Transnational Lives in Global Cities
Title | Transnational Lives in Global Cities PDF eBook |
Author | Caroline Plüss |
Publisher | Springer |
Pages | 313 |
Release | 2018-12-21 |
Genre | Social Science |
ISBN | 3319963317 |
This book investigates the transnational experiences of Chinese Singaporeans who lived in one of four global cities: Hong Kong, London, New York, or Singapore. Plüss argues that these middle-class, well-educated, and often highly skilled migrants mostly experienced a sense of dis-embeddedness, and not cosmopolitanism, or hybridity, in their transnational lives. The author’s multi-sited study intersects the Chinese Singaporeans’ highly varied perceptions of these global cities and their biographies to show that these migrants—who often were repeat migrants—foremost experienced ruptures and disjuncture in their education, work, family, and/or friendships/lifestyle contexts. Transnational (dis)embeddedness is explained in terms of the Chinese Singaporeans’ access to resources and their views of self, others, places, and societies. Plüss recommends that research on these migrants should more fully account for the complexities of transnational processes, and contributes with such a knowledge to the scholarship on transnationalism, migration, race and ethnicity, and migrant non-integration.

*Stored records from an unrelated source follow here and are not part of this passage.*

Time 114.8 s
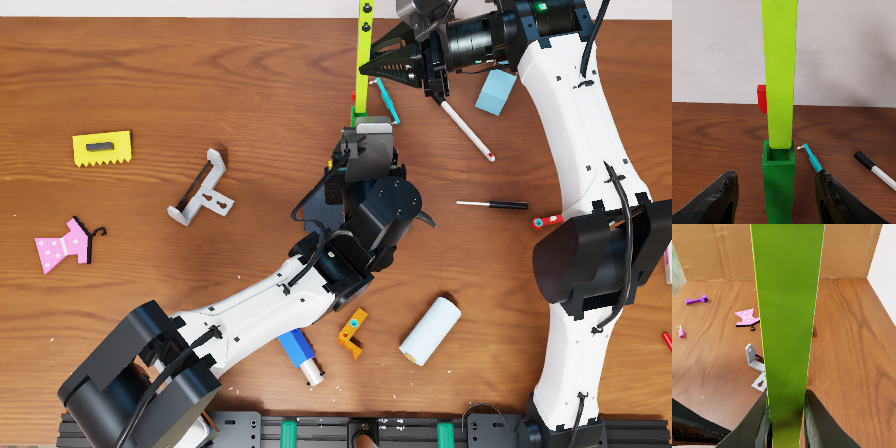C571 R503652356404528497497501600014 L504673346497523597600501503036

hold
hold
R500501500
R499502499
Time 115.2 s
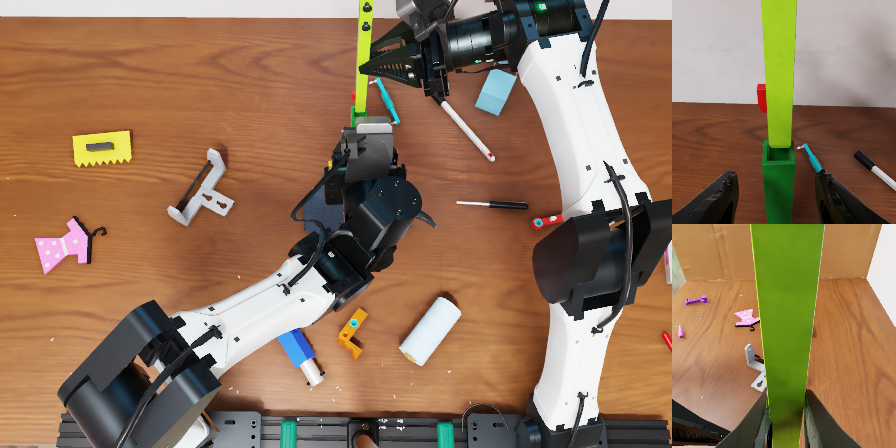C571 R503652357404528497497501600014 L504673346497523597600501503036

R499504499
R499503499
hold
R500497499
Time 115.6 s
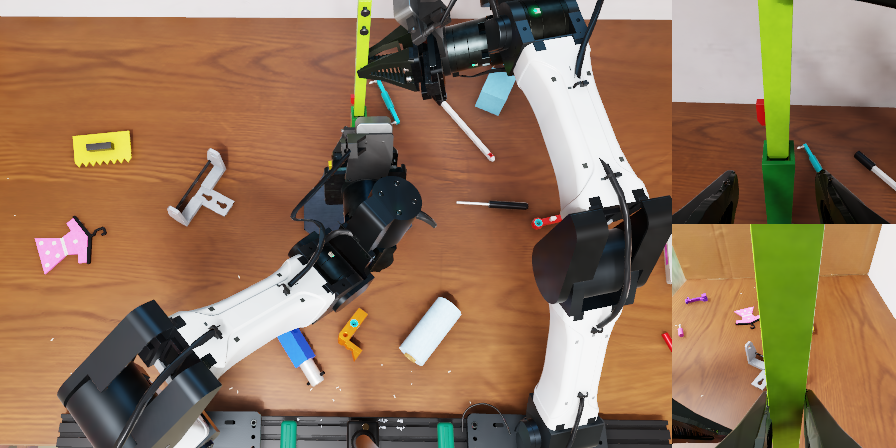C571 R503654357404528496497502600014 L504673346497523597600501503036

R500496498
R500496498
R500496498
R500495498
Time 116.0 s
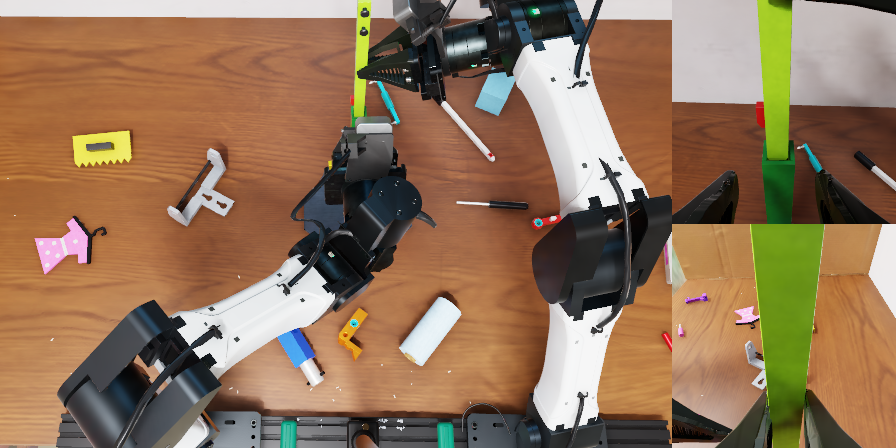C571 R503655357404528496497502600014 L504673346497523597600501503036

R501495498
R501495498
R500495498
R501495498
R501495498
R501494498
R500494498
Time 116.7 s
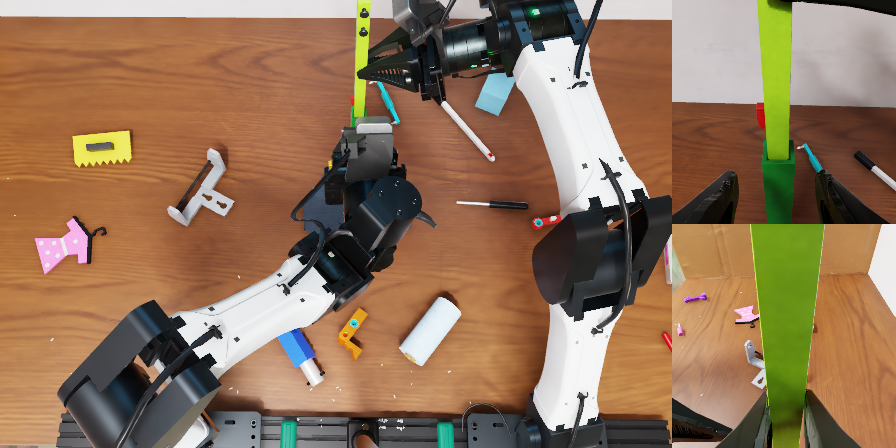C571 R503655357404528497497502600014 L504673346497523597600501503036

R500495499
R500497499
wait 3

Transnational Lives in China
Title | Transnational Lives in China PDF eBook |
Author | A. Lehmann |
Publisher | Springer |
Pages | 237 |
Release | 2014-01-16 |
Genre | Social Science |
ISBN | 1137319151 |
Increasing numbers of people from Western nations are leaving home to work within the developing economies of Asia. Here, Angela Lehmann explores a second-tier city in China and uses sociological theory to understand the impact of global mobility on identity, community and belonging.
Locating Migration
Title | Locating Migration PDF eBook |
Author | Nina Glick Schiller |
Publisher | |
Pages | 300 |
Release | 2011 |
Genre | Cities and towns |
ISBN | 9780801476877 |
This books examines the relationship between migrants and cities in a time of massive urban restructuring, finding that locality matters in migration research and migrants matter in the reconfiguration of contemporary cities.
The Global City
Title | The Global City PDF eBook |
Author | Saskia Sassen |
Publisher | Princeton University Press |
Pages | 481 |
Release | 2013-04-04 |
Genre | Social Science |
ISBN | 1400847486 |
This classic work chronicles how New York, London, and Tokyo became command centers for the global economy and in the process underwent a series of massive and parallel changes. What distinguishes Sassen's theoretical framework is the emphasis on the formation of cross-border dynamics through which these cities and the growing number of other global cities begin to form strategic transnational networks. All the core data in this new edition have been updated, while the preface and epilogue discuss the relevant trends in globalization since the book originally came out in 1991.
Moving Cities – Contested Views on Urban Life
Title | Moving Cities – Contested Views on Urban Life PDF eBook |
Author | Lígia Ferro |
Publisher | Springer |
Pages | 224 |
Release | 2017-08-03 |
Genre | Social Science |
ISBN | 3658184620 |
The texts of the book focus on the problems and challenges of urban change, especially in Europe, in the contemporary context of intense mobility. The main topics are mobility, urban social structure, migrations, urban inequalities, urban activism, community, neighbourhood life, uses of public spaces and methodological approaches to urban life such as ethnography.
Making Cities Global
Title | Making Cities Global PDF eBook |
Author | A. K. Sandoval-Strausz |
Publisher | University of Pennsylvania Press |
Pages | 352 |
Release | 2018 |
Genre | History |
ISBN | 0812249542 |
Making Cities Global argues that combining urban history with a transnational approach leads to a better understanding of our increasingly interconnected world. In order to achieve prosperity, peace, and sustainability in metropolitan areas in the present and into the future, we must understand their historical origins and development.
Global Cities, Local Streets
Title | Global Cities, Local Streets PDF eBook |
Author | Sharon Zukin |
Publisher | Routledge |
Pages | 242 |
Release | 2015-07-16 |
Genre | Social Science |
ISBN | 1317689747 |
Global Cities, Local Streets: Everyday Diversity from New York to Shanghai, a cutting-edge text/ethnography, reports on the rapidly expanding field of global, urban studies through a unique pairing of six teams of urban researchers from around the world. The authors present shopping streets from each city – New York, Shanghai, Amsterdam, Berlin, Toronto, and Tokyo – how they have changed over the years, and how they illustrate globalization embedded in local communities. This is an ideal addition to courses in urbanization, consumption, and globalization.. The book’s companion website, www.globalcitieslocalstreets.org, has additional videos, images, and maps, alongside a forum where students and instructors can post their own shopping street experiences.